Updated on May 2, 2014

Effective Time Management

Do you work long hours but feel like you never get any closer to clearing your backlog of work? Well you’re not the only one. We all want to make better use of our working hours to improve our effectiveness and be more productive to get ahead in our careers and personal lives; however, none of us want to spend every waking hour at work.

Time management is about using your time more effectively to free up more time to do other tasks or something more enjoyable. I have summarised below some of the tools and techniques that I have used to manage my time more effectively. I have used all of these techniques and they have helped me greatly in working more effectively and efficiently and as a result I have freed up more time for myself and lead a far less stressful life.

Keep a To Do List...

A 'To Do' or task list is one of the most valuable tools in your toolset. Whenever you identify a new activity add it to your list and when a task is completed cross it off. Identify urgent and non urgent activities and complete your items with the most urgent first. It can also help to break larger activities into groups of smaller activities to make them more manageable and achievable. There are some very effective tools for task lists available on your iPhone or iPad and MS Outlook also has a great task list function that allows you to update your own list and send tasks to other users. It also allows you to save emails as tasks which is a great function.

Estimate your time...

For each activity you have on your list estimate a task duration and target date for completion. You can then identify the smaller activities to fit in between larger pieces of work.

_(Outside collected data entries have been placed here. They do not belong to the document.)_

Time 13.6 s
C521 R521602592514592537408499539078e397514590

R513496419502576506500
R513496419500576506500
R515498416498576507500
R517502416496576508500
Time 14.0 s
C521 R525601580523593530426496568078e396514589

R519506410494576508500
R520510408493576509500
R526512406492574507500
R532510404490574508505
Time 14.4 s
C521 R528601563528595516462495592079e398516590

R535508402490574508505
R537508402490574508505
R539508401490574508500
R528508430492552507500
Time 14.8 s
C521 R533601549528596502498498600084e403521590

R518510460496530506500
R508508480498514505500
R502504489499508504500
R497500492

Effective delegation is a key management skill...
Effective delegation is a key management skill...

Delegate your work...

Ask yourself is there anything on this list that someone else can do for me? If the answer is yes, then get them to do it. It sounds easy but this is actually one of the most difficult management skills to develop. I have worked with many managers who are great at what they do but disappear under their own workloads because they fail to delegate effectively.

They don’t delegate because they think it will take them longer to explain how to do it rather than just do it themselves or because they don’t trust others to do the work to the same quality. Both can be valid reasons, but if the task will have to be repeated it makes sense to get someone to do it first time so they can do it the next twenty times. Sometimes you also have to trust people, the more challenge you give people the more they can grow and deliver higher quality work.

Talk to people...

Many problems in business and life can be solved by getting up and speaking to someone. It can take hours to write an email response to an issue that you can quickly solve by getting a few people in a room and talking for a few minutes.

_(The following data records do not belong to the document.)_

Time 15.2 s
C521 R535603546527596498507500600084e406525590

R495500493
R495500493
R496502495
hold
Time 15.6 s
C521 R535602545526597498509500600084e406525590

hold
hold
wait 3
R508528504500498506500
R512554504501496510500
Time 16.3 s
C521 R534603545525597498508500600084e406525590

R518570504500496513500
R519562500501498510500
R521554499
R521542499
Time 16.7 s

Do you really need to go to that meeting?

I know people who spend so much time going to meetings that they never actually get any work done or have to work at home to do the work they should have done in the day. Only go to a meeting if you have a direct input to it or it affects you directly. Otherwise send a deputy and read the minutes afterwards. This can save you a lot of time giving you more opportunity to complete other activities.

Do you really need to go to that meeting?
Do you really need to go to that meeting?

Turn off your internet...

One of the biggest wasters of time is internet access, internet has revolutionized the way we work by hugely increasing our access to information and enhancing our communications, however it has also provided an almost unlimited number of distractions. When sitting in front of your pc attempting to work there is nothing more tempting than spending 5 minutes (which turns into an hour) on Facebook, Twitter or other social networking sites.

If you have an important activity to do you can massively increase your effectiveness by turning off your internet access. It sounds extreme, but unless you need it for your task it can really help you concentrate.

Remove other interfaces with the outside world...

There is nothing worse than sitting down on your own to get working when you get an unrelated call or email to distract you for the next hour. To improve your effectiveness try turning off your phone and email access. Voicemails and emails will still be there for you when you turn them back on, you’ll just be ready to deal with them after completing your current task.

Chuck Norris always works alone...
Chuck Norris always works alone...

Work on your own...

Sometimes working in groups is required, but if not working in a busy office can be a noisy and disruptive affair. You can spend half of your time talking to people about things that are not at all related to the task in hand. Lock yourself away in a meeting room or work from home, working alone can really help you concentrate and improve your work efficiency.

Set clear objectives

Having clear achievable objectives that you can work toward can help save time and make you much more effective as you can concentrate on a single activity rather than spreading your time across several random tasks. Objectives or goals should be SMART (Specific, measurable, achievable, realistic and time based).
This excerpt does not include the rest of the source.